隐马尔可夫模型
定义
隐马尔可夫模型由初始概率分布,状态转移概率分布以及观测概率分布确定
Constructor
头文件1
/**
* A class that represents a Hidden Markov Model with an arbitrary type of
* emission distribution. This HMM class supports training (supervised and
* unsupervised), prediction of state sequences via the Viterbi algorithm,
* estimation of state probabilities, generation of random sequences, and
* calculation of the log-likelihood of a given sequence.
*
* The template parameter, Distribution, specifies the distribution which the
* emissions follow. The class should implement the following functions:
*
* @code
* class Distribution
* {
* public:
* // The type of observation used by this distribution.
* typedef something DataType;
*
* // Return the probability of the given observation.
* double Probability(const DataType& observation) const;
*
* // Estimate the distribution based on the given observations.
* double Train(const std::vector<DataType>& observations);
*
* // Estimate the distribution based on the given observations, given also
* // the probability of each observation coming from this distribution.
* double Train(const std::vector<DataType>& observations,
* const std::vector<double>& probabilities);
* };
* @endcode
*
* See the mlpack::distribution::DiscreteDistribution class for an example. One
* would use the DiscreteDistribution class when the observations are
* non-negative integers. Other distributions could be Gaussians, a mixture of
* Gaussians (GMM), or any other probability distribution implementing the
* four Distribution functions.
*
* Usage of the HMM class generally involves either training an HMM or loading
* an already-known HMM and taking probability measurements of sequences.
* Example code for supervised training of a Gaussian HMM (that is, where the
* emission output distribution is a single Gaussian for each hidden state) is
* given below.
*
* @code
* extern arma::mat observations; // Each column is an observation.
* extern arma::Row<size_t> states; // Hidden states for each observation.
* // Create an untrained HMM with 5 hidden states and default (N(0, 1))
* // Gaussian distributions with the dimensionality of the dataset.
* HMM<GaussianDistribution> hmm(5, GaussianDistribution(observations.n_rows));
*
* // Train the HMM (the labels could be omitted to perform unsupervised
* // training).
* hmm.Train(observations, states);
* @endcode
*
* Once initialized, the HMM can evaluate the probability of a certain sequence
* (with LogLikelihood()), predict the most likely sequence of hidden states
* (with Predict()), generate a sequence (with Generate()), or estimate the
* probabilities of each state for a sequence of observations (with Train()).
*
* @tparam Distribution Type of emission distribution for this HMM.
*/
template<typename Distribution = distribution::DiscreteDistribution>
class HMM
{
public:
/**
* Create the Hidden Markov Model with the given number of hidden states and
* the given default distribution for emissions.
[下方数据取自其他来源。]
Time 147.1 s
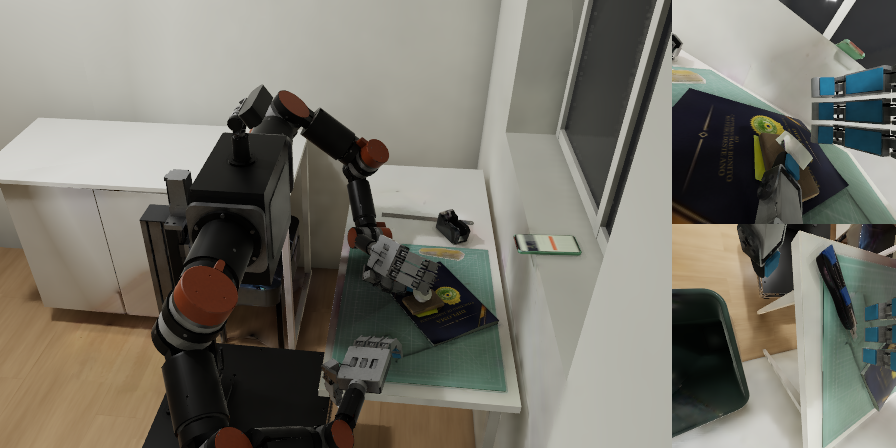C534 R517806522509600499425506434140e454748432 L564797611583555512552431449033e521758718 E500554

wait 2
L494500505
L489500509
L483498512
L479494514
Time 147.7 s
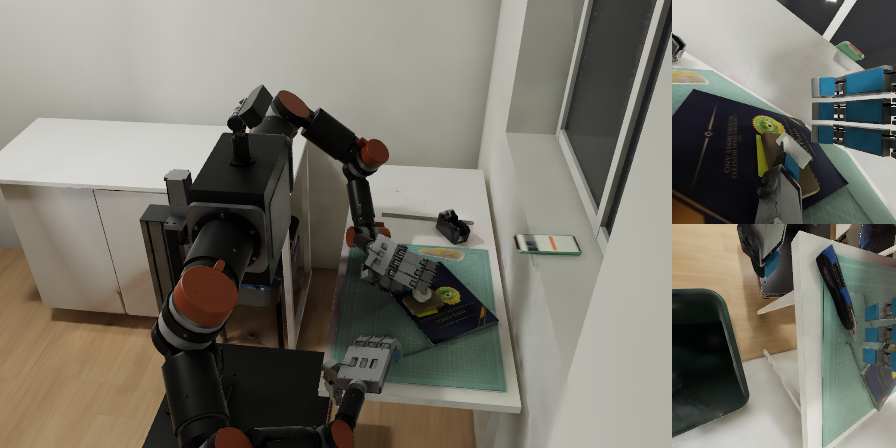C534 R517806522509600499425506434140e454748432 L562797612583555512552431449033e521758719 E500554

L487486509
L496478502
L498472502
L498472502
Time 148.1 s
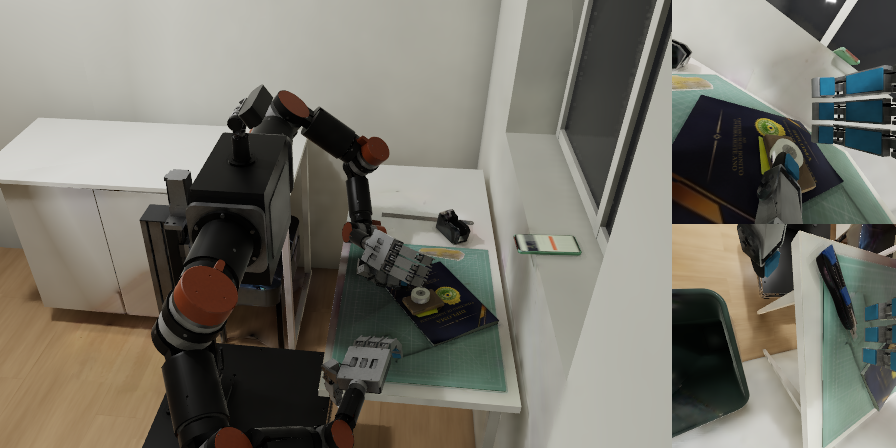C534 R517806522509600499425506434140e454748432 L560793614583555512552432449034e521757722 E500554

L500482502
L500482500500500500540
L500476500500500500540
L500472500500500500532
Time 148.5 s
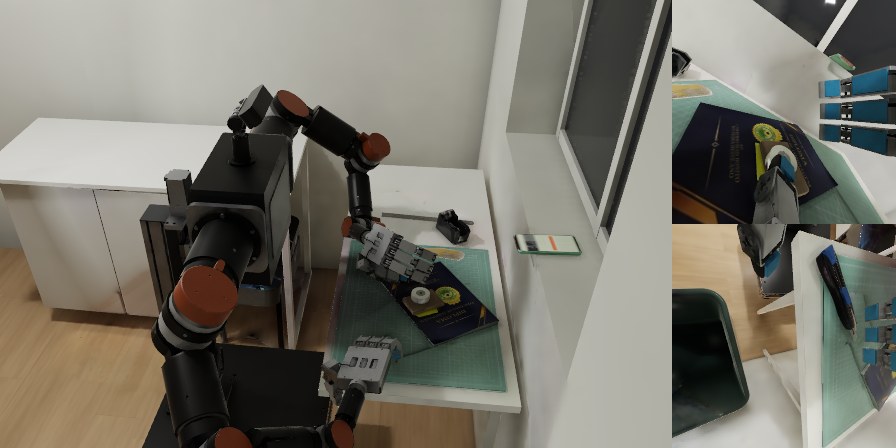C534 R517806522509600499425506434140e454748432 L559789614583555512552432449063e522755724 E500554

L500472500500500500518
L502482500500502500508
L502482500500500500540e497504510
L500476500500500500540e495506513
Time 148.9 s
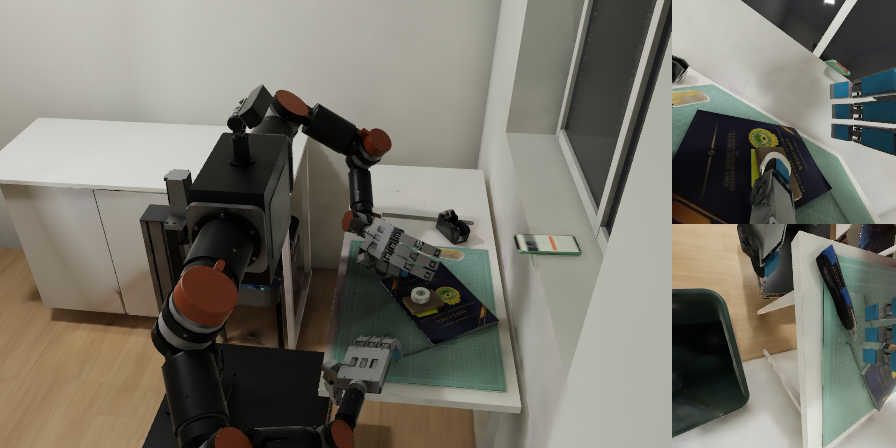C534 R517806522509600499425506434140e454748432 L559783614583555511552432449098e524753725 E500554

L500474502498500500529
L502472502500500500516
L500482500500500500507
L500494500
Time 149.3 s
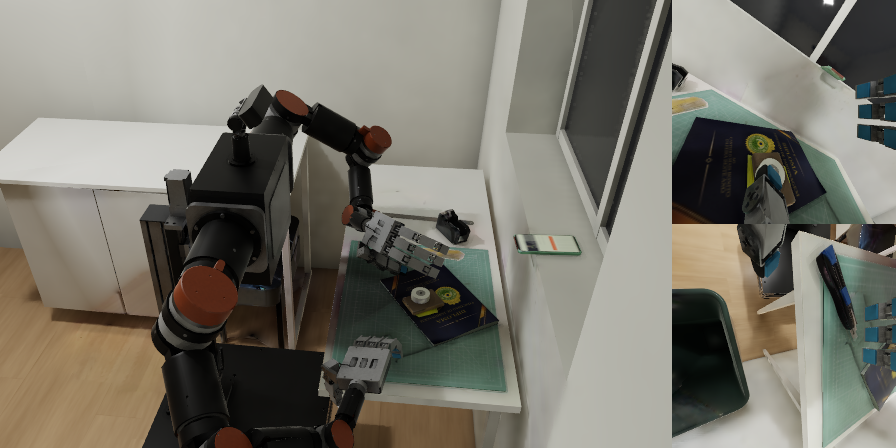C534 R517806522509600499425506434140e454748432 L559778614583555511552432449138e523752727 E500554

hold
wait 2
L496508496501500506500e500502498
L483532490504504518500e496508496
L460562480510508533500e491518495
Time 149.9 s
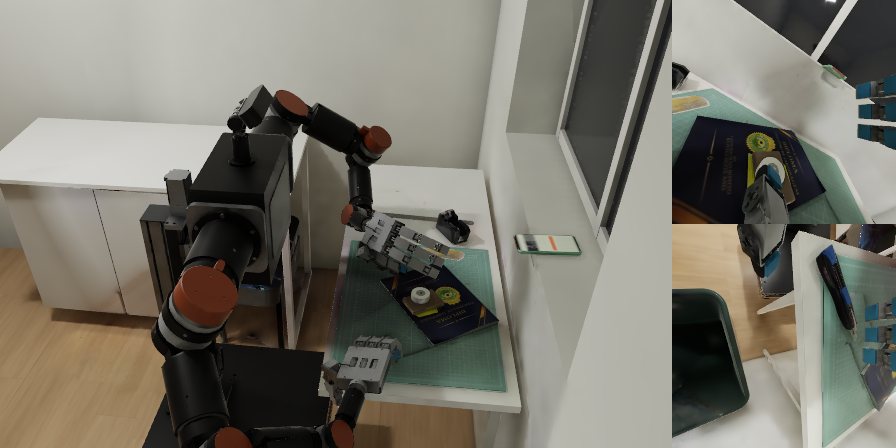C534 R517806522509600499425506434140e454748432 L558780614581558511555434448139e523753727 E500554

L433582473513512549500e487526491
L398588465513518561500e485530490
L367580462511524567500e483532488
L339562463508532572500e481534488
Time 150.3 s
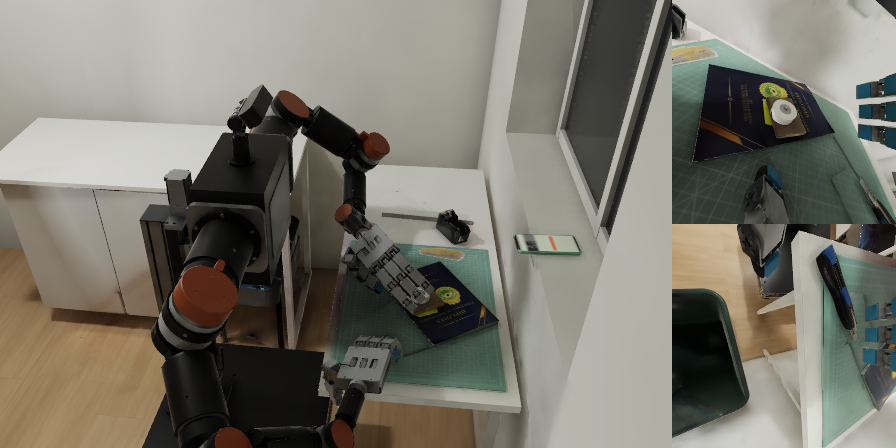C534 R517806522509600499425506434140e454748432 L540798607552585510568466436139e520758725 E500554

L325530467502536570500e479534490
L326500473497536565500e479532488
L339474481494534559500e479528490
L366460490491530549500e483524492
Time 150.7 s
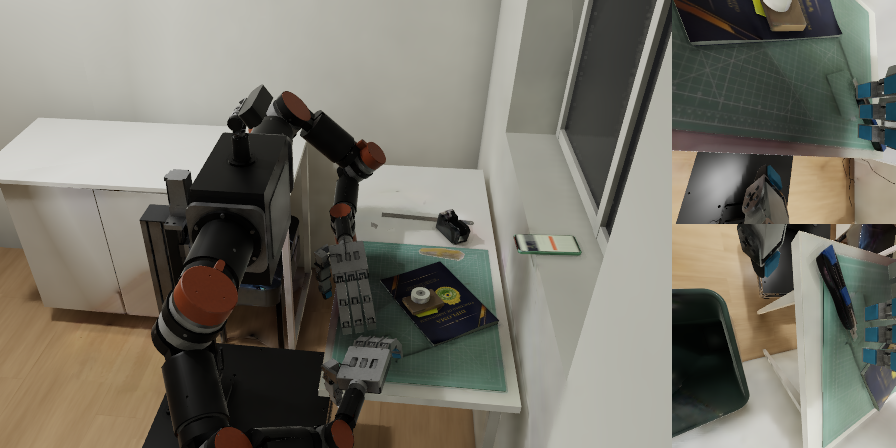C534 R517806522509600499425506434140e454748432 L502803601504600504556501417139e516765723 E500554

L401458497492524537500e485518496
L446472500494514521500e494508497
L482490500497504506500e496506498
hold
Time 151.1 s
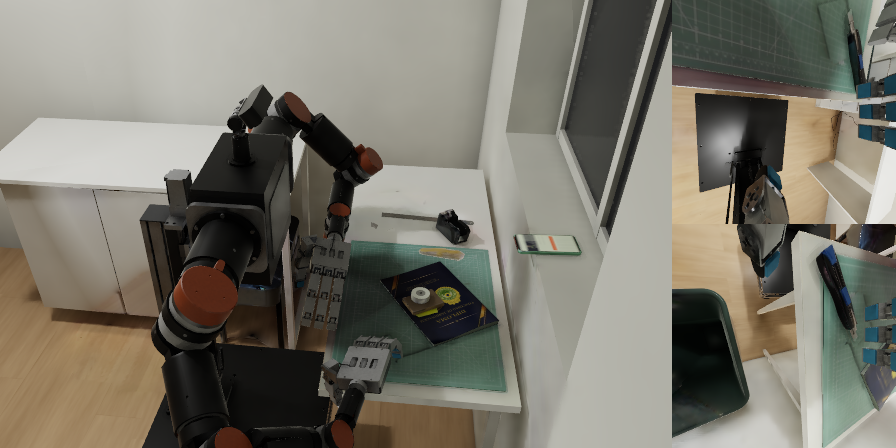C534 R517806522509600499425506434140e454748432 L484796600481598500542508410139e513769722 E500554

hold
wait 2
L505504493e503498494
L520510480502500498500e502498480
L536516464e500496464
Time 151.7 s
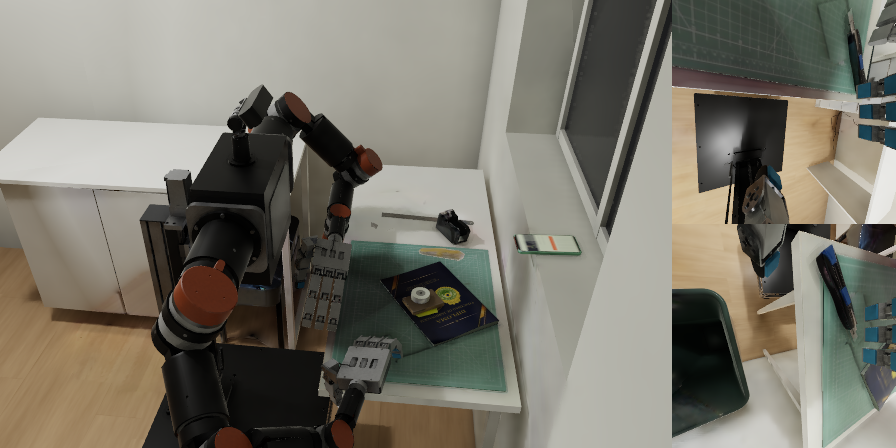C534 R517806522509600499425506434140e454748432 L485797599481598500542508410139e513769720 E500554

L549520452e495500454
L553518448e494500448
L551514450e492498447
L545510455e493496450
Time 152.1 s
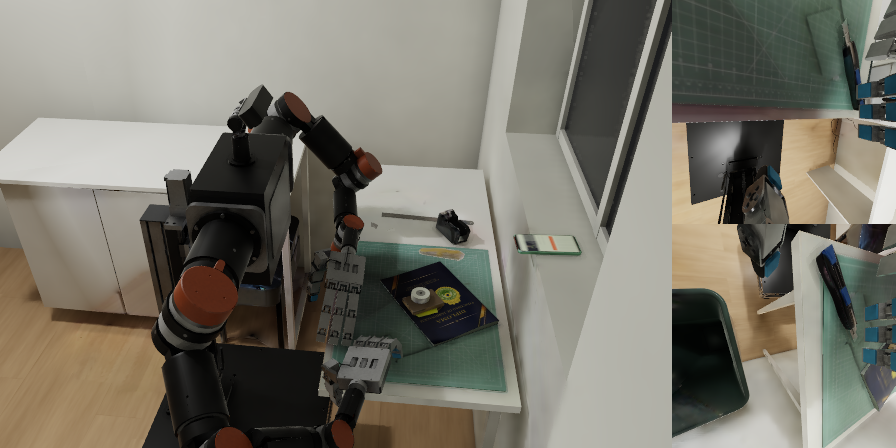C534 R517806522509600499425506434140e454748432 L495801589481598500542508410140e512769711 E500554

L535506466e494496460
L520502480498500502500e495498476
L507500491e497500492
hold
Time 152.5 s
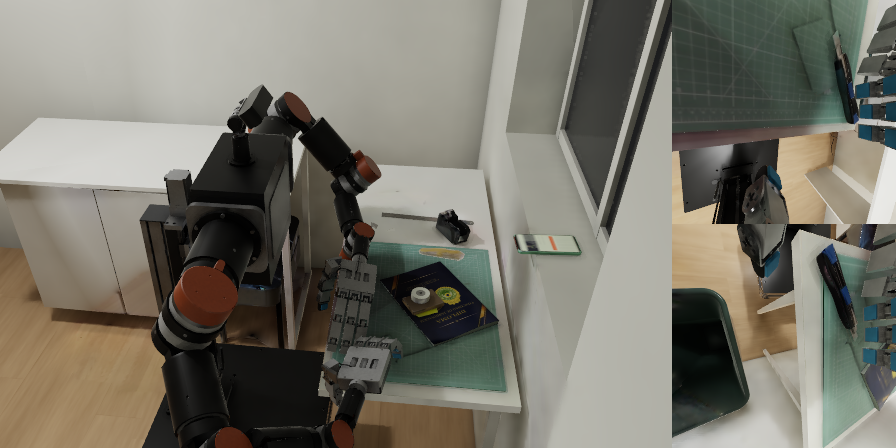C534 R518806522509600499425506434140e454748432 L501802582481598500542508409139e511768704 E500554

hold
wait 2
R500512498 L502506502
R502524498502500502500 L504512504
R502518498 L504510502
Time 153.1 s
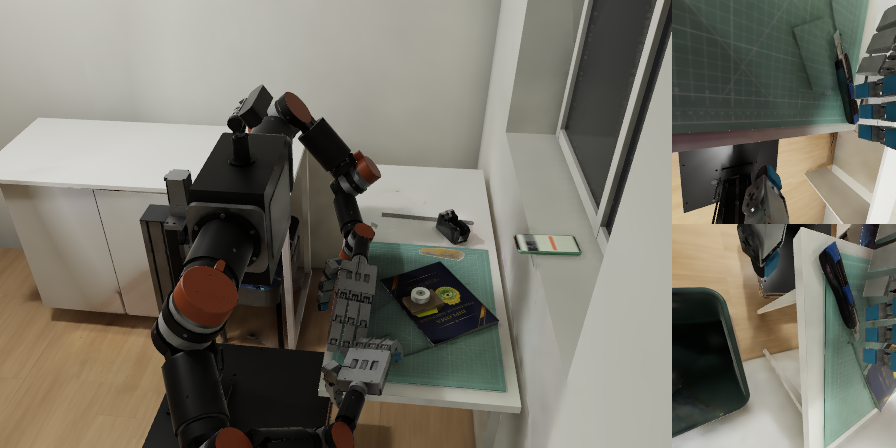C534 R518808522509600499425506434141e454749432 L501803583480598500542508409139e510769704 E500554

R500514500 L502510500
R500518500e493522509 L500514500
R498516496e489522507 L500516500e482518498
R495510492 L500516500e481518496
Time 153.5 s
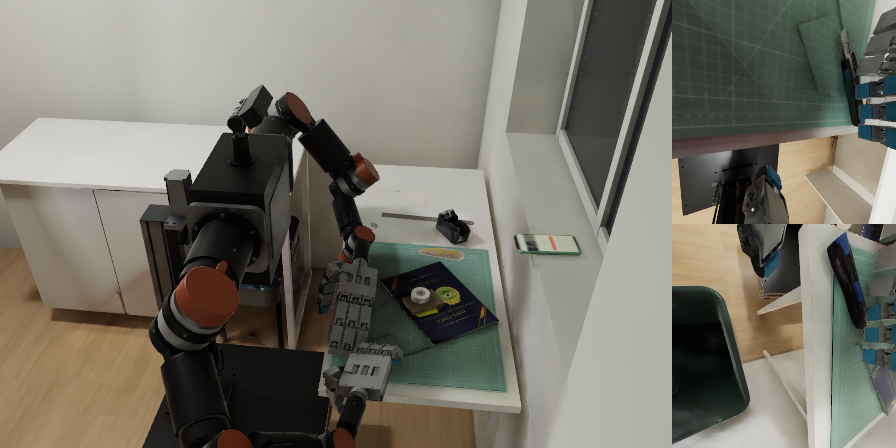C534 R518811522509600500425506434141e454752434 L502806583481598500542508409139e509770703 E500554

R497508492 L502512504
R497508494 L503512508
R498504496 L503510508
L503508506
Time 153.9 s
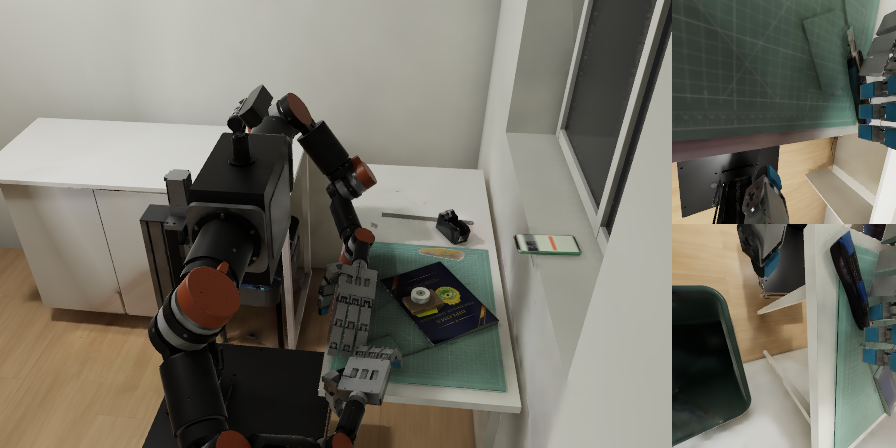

The dimensionality of the
* observations is taken from the emissions variable, so it is important that
* the given default emission distribution is set with the correct
* dimensionality. Alternately, set the dimensionality with Dimensionality().
* Optionally, the tolerance for convergence of the Baum-Welch algorithm can
* be set.
*
* By default, the transition matrix and initial probability vector are set to
* contain equal probability for each state.
*
* @param states Number of states.
* @param emissions Default distribution for emissions.
* @param tolerance Tolerance for convergence of training algorithm
* (Baum-Welch).
*/
HMM(const size_t states = 0,
const Distribution emissions = Distribution(),
const double tolerance = 1e-5);
实现
/**
* Create the Hidden Markov Model with the given number of hidden states and the
* given number of emission states.
*/
template<typename Distribution>
HMM<Distribution>::HMM(const size_t states,
const Distribution emissions,
const double tolerance) :
emission(states, /* default distribution */ emissions),
transitionProxy(arma::randu<arma::mat>(states, states)),
initialProxy(arma::randu<arma::vec>(states) / (double) states),
dimensionality(emissions.Dimensionality()),
tolerance(tolerance),
recalculateInitial(false),
recalculateTransition(false)
{
// Normalize the transition probabilities and initial state probabilities.
initialProxy /= arma::accu(initialProxy);
for (size_t i = 0; i < transitionProxy.n_cols; ++i)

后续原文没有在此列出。